Just now, I've been confirmed by my Mortgage Broker, that Bankwest is not accepting LVR greater than 80%
So I guess for my next investment journey, it is going to be very hard to look for vendor which still allows 88% LVR.
Especially after reading this article: http://www.mortgagebusiness.com.au/breaking-news/8587-apra-to-turn-screws-on-lending-market
Interesting article, thanks for posting - i think his partly right as to possible next steps.
IMF are in town this week/month i believe and will report within a few months, i strongly suspect they'll come out with a pretty headline worthy report stating that we're in bubble territory in Sydney and action is required. Their quite strong macro-prudential intervention and tightening to serviceability calculators is a small step compared to hard LVR caps.

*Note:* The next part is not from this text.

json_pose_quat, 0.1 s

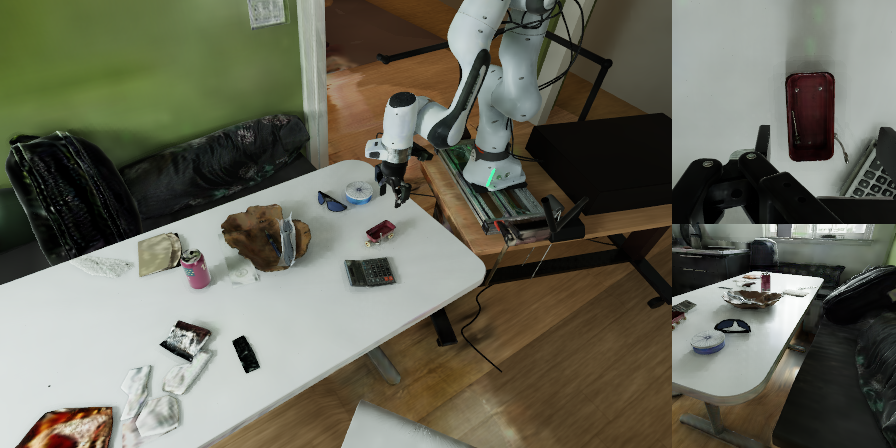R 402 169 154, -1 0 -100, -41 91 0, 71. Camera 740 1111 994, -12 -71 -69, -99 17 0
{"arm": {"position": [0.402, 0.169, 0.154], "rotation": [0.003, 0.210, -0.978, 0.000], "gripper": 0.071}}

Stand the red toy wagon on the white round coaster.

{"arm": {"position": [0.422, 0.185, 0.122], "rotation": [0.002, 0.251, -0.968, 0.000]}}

Given this is well and truly in their mandate/expertise, its likely to send a strong message out.
APRAs next move, if required, is more direct intervention (LVR caps). If this doesn't cool than expect APRA to make changes here.
Nonetheless, it's stupid to say that this round of changes hasn't worked. Its barely been in existence and has a lag time to take an effect on prices/market.

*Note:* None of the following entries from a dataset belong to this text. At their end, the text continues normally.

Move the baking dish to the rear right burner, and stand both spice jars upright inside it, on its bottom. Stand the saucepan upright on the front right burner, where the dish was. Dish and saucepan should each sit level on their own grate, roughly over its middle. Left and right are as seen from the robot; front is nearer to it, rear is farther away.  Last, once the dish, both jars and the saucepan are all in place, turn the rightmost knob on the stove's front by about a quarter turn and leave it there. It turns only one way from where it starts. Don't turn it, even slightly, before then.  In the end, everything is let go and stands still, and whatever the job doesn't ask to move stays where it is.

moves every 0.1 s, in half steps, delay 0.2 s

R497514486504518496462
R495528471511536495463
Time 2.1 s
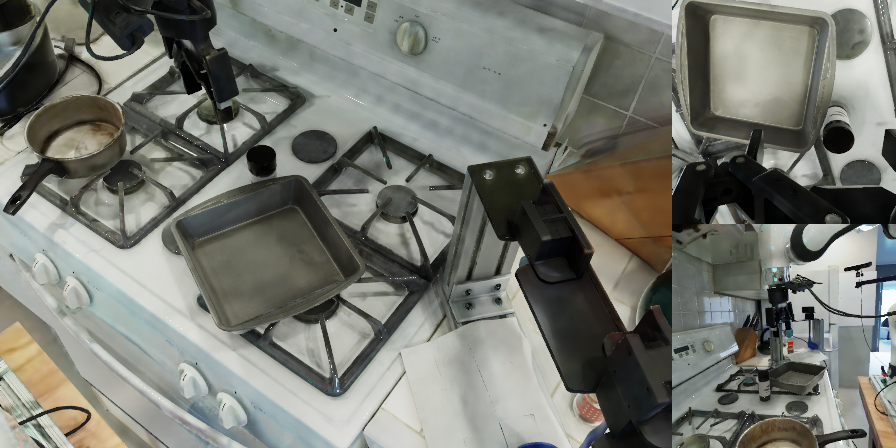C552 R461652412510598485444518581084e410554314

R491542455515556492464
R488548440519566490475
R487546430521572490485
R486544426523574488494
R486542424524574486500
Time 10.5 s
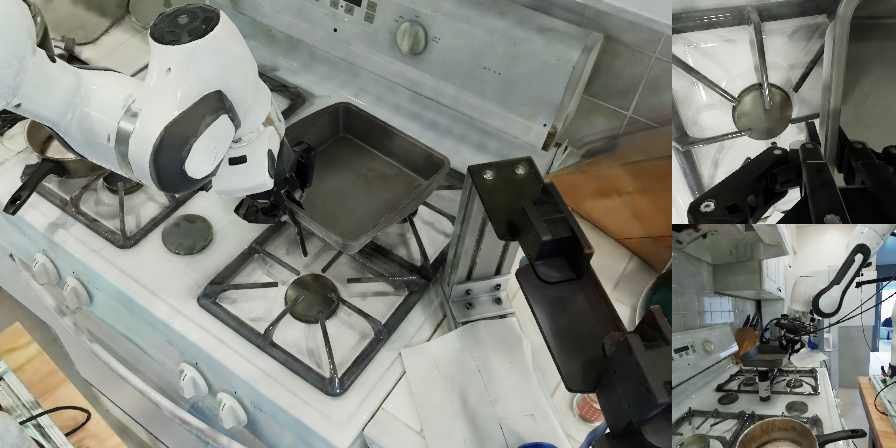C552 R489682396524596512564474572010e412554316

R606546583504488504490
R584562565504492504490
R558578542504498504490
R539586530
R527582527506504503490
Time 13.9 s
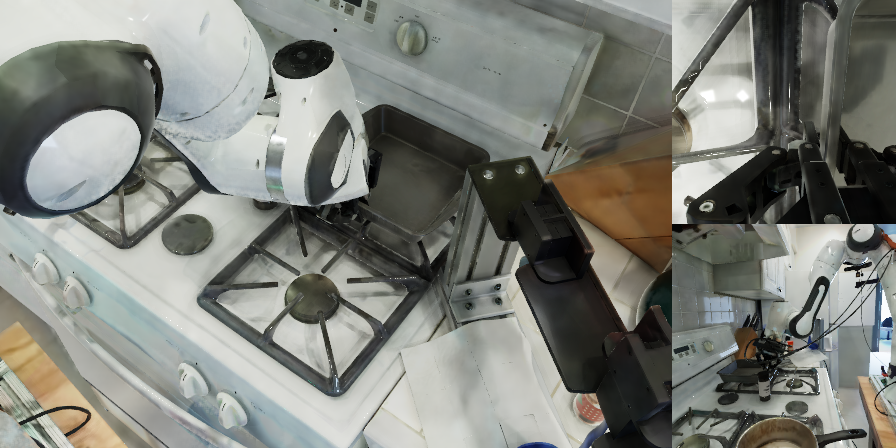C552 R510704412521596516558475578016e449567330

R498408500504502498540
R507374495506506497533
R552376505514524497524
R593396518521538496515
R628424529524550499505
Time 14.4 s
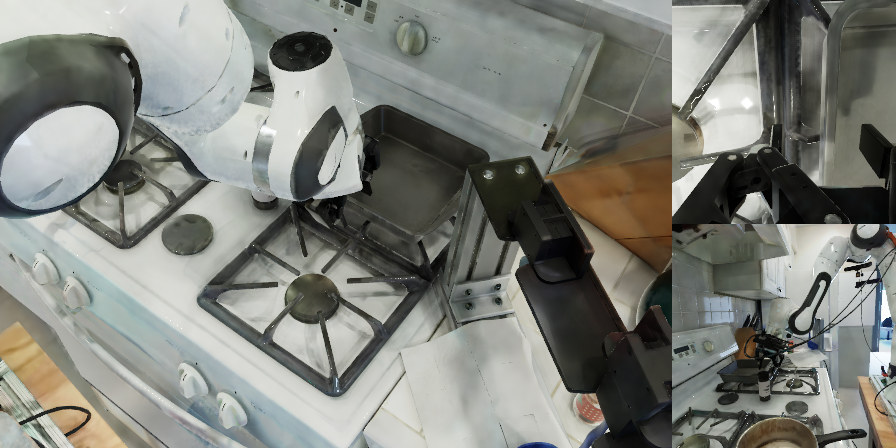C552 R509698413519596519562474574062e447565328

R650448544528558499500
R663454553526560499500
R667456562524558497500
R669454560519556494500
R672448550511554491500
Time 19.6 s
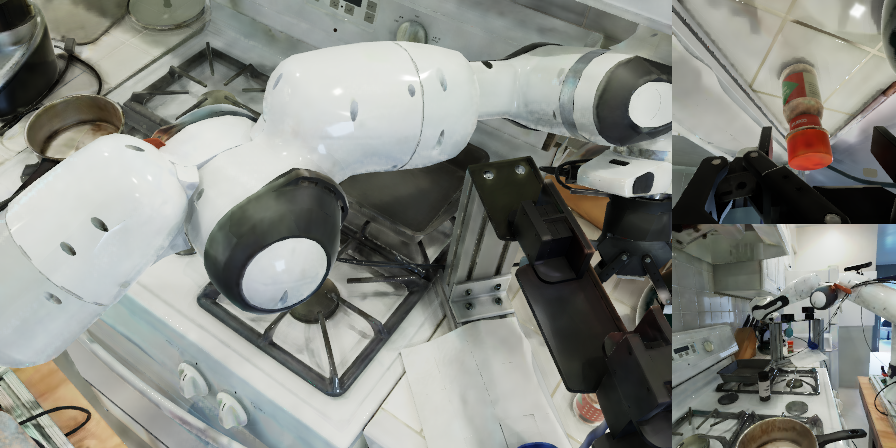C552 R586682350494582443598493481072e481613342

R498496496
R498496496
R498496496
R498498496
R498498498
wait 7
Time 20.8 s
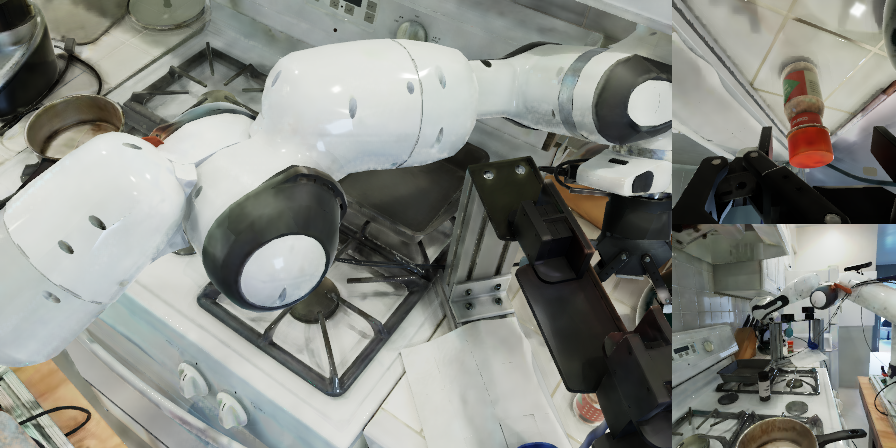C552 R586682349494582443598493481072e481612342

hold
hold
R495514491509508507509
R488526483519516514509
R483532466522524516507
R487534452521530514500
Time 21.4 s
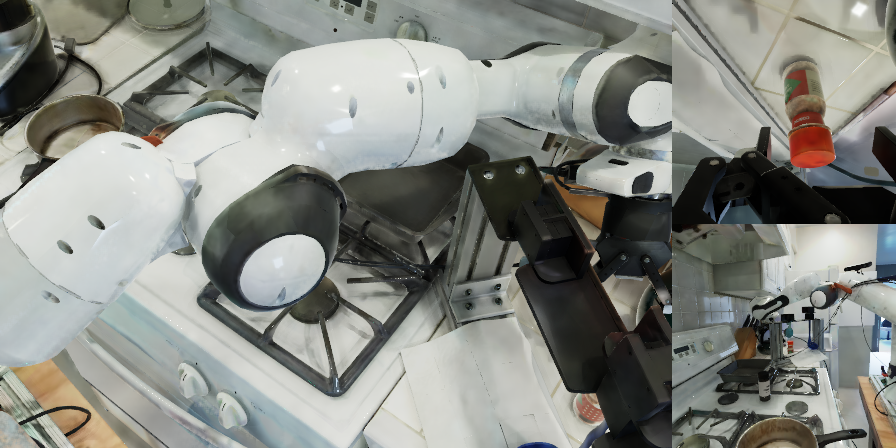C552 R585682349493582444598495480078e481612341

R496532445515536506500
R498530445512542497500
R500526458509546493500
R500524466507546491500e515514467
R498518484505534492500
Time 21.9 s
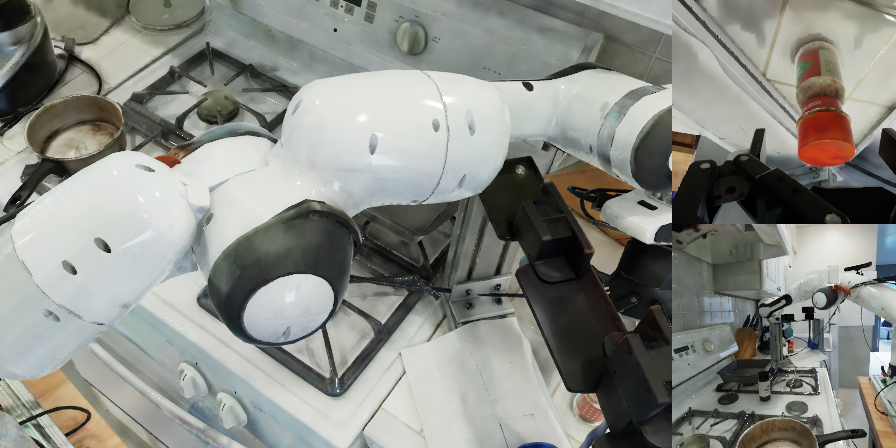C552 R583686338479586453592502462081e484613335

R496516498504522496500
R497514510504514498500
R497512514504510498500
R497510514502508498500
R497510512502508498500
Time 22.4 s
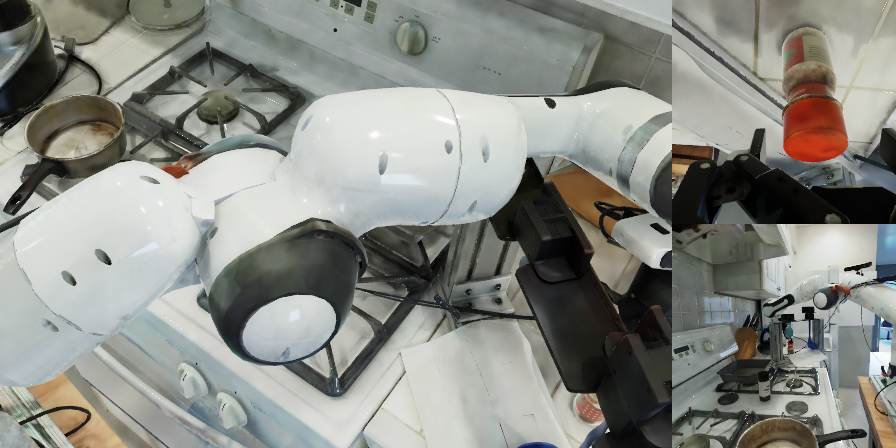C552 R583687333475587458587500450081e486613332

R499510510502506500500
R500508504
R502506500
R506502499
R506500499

They'll give it some time, obtain the next round of lending data from individual lenders, do their consultations (talk to all the banks), and then act if necessary. If Sydney keeps running they'll be forced to act and by the looks of this round of changes, they don't favour geographic based policy.
I posted about APRA's possible gameplan (at least my knowledge/expectations of it) in January. The only surprising part of it to me is the speed of all these changes. They've gone so strong to start with (I thought it'd be smaller steps to start, then these current changes and then direct intervention). Also his statement about the serviceability changes is that Byres made it sound permanent improvements to our prudential framework, NOT temporary (the pricing part is temporary).
In saying that, banks always find ways to innovate. Their strongly incentivised to. I'm sure in a downmarket where credit growth sits <5% APRA won't be as worried with people trying to leverage up. Banks (first and second tiers under APRA's purview) may find innovative ways to circle this.